The solution to the problem you've presented will almost certainly change depending on context. I'm going to outline a few possibilities that will hopefully spark your imagination and help find a good scenario for your table.

  • Let's imagine a case where your Dragon is a plague on a certain kingdom. It has amassed its hoard over the years (or centuries, depending on the Dragon's age) by either raiding the kingdom's strongholds/caravans/etc or by demanding a yearly tribute from the monarch to ensure the kingdom's safety. Enter the party as loyal knights/priests/wizards of the realm. The king or queen has had enough of the Dragon's demands or raids and orders the kingdom's finest warriors to finally slay the beast and recover all that the kingdom has lost. The party sets out to do so, has a grand old adventure, and finally slay the Dragon. They are presented with years of the kingdom's treasure in the Dragon's lair, and they are duty-bound to return it to their kingdom. Now, there may be some temptation to take the money and run, which could be a good moment for roleplaying, some debate within the party, etc. But the party, being loyal men and women of the crown do their duty and return the treasure to their liege lord. For their efforts they are rewarded with an appropriate cut of the treasure, their choice of one magic item each, and perhaps a noble title if they don't already have one.
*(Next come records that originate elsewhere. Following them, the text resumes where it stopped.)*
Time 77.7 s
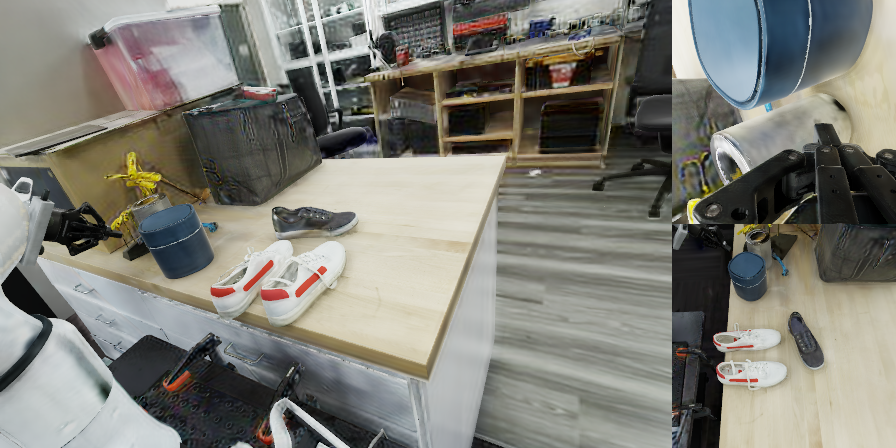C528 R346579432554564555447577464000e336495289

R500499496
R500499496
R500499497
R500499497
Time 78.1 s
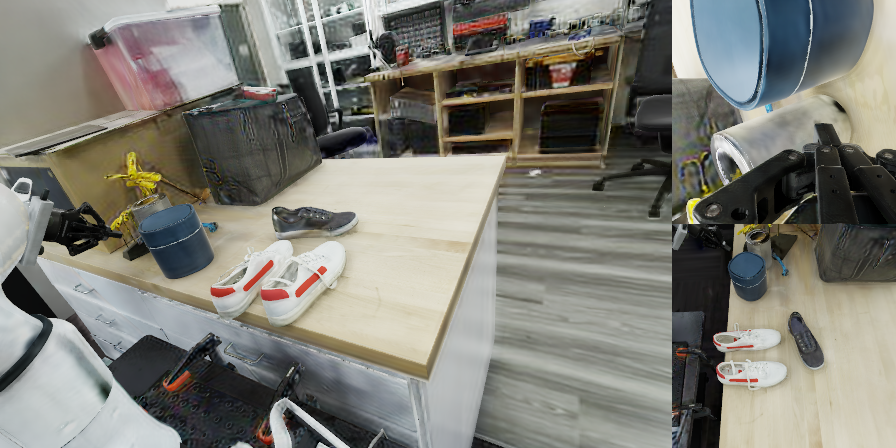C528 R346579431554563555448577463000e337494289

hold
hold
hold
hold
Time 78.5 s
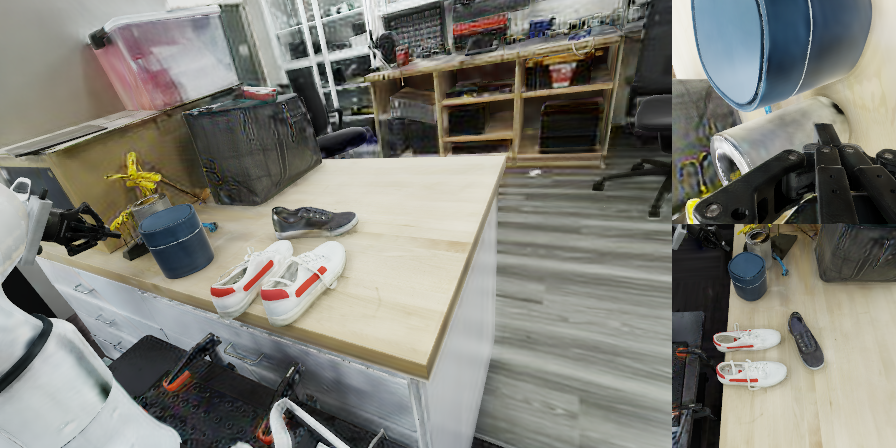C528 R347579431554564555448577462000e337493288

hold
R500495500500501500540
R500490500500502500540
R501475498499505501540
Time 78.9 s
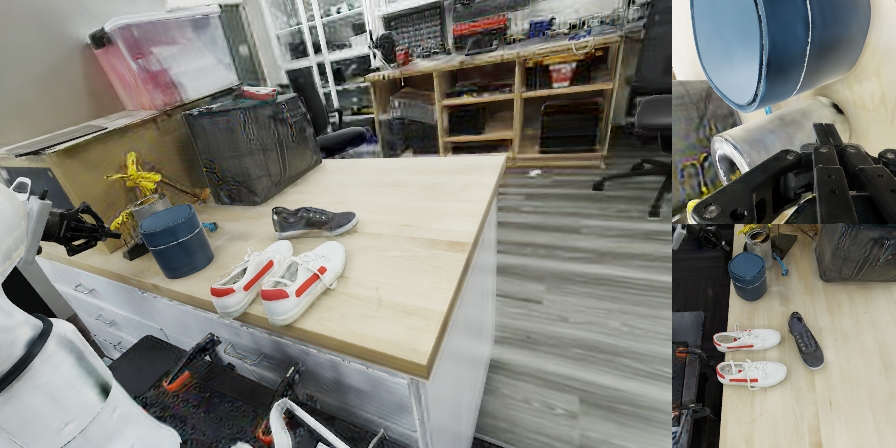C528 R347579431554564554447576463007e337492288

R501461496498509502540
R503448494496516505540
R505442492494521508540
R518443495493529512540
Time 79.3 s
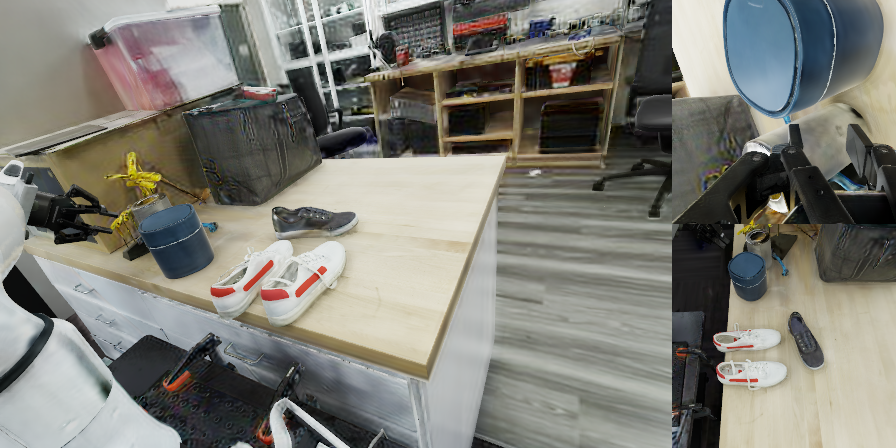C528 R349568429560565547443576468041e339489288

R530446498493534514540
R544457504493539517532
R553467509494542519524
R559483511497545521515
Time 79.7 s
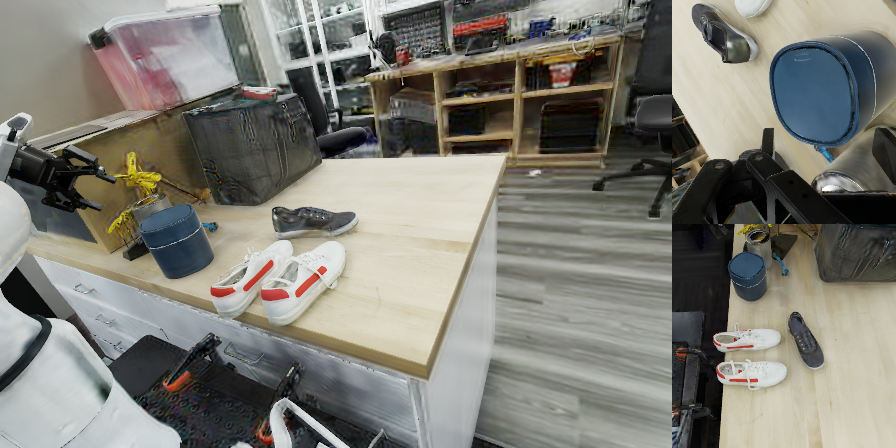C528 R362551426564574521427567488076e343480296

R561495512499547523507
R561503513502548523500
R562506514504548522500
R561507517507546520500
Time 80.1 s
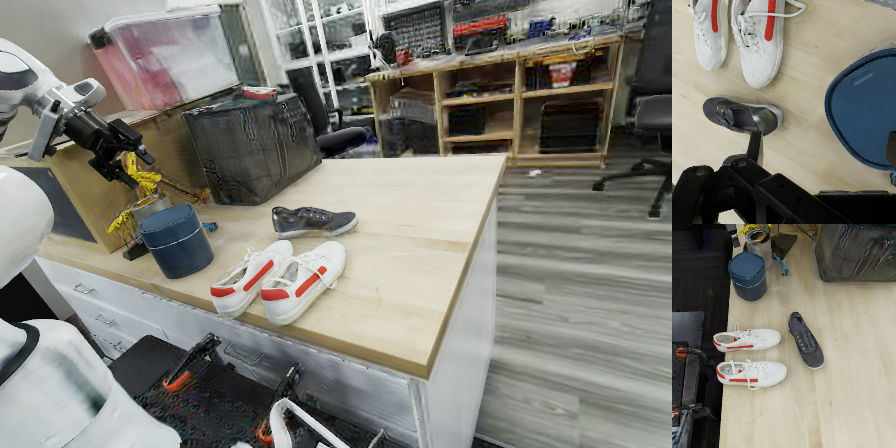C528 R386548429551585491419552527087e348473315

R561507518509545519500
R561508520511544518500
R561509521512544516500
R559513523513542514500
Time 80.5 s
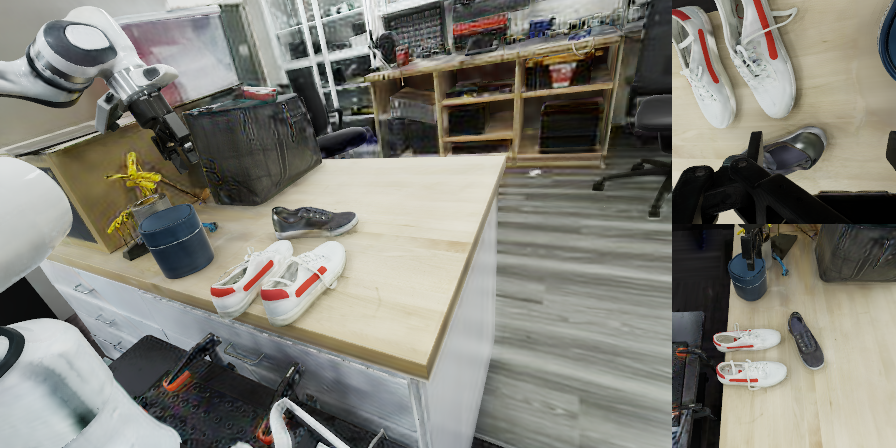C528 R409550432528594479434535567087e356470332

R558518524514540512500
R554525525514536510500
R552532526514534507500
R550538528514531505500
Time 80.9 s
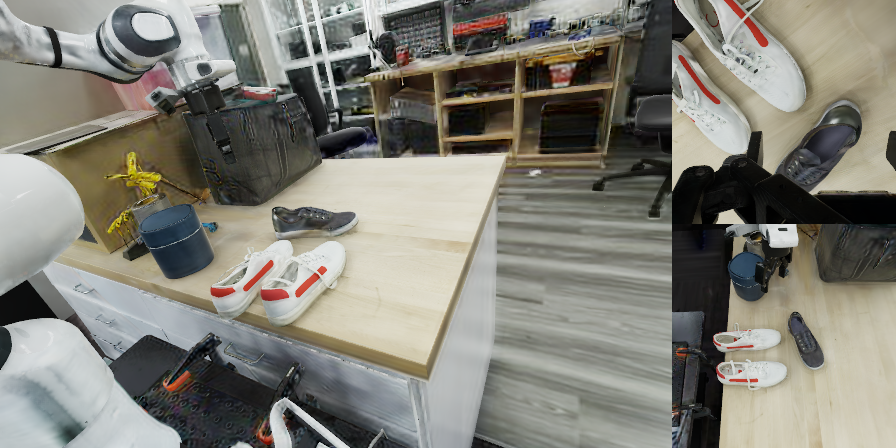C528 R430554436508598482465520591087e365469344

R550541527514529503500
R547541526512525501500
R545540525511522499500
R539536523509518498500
The difference between this and either A) simply having a smaller hoard or B) setting up an event to rob them of their money later is that they will go into this quest with the understanding that they are not going to be keeping the full hoard (because the monarch as the quest-giver is telling them to retrieve the money for the kingdom, for which they will be rewarded). This should lessen or remove the feeling of being jipped out of their money and allow your players some satisfying character moments in that they are able to hold to their duties in the face of a temptation in the form of a ton of money. For which they are rewarded with status and fame within the kingdom they serve.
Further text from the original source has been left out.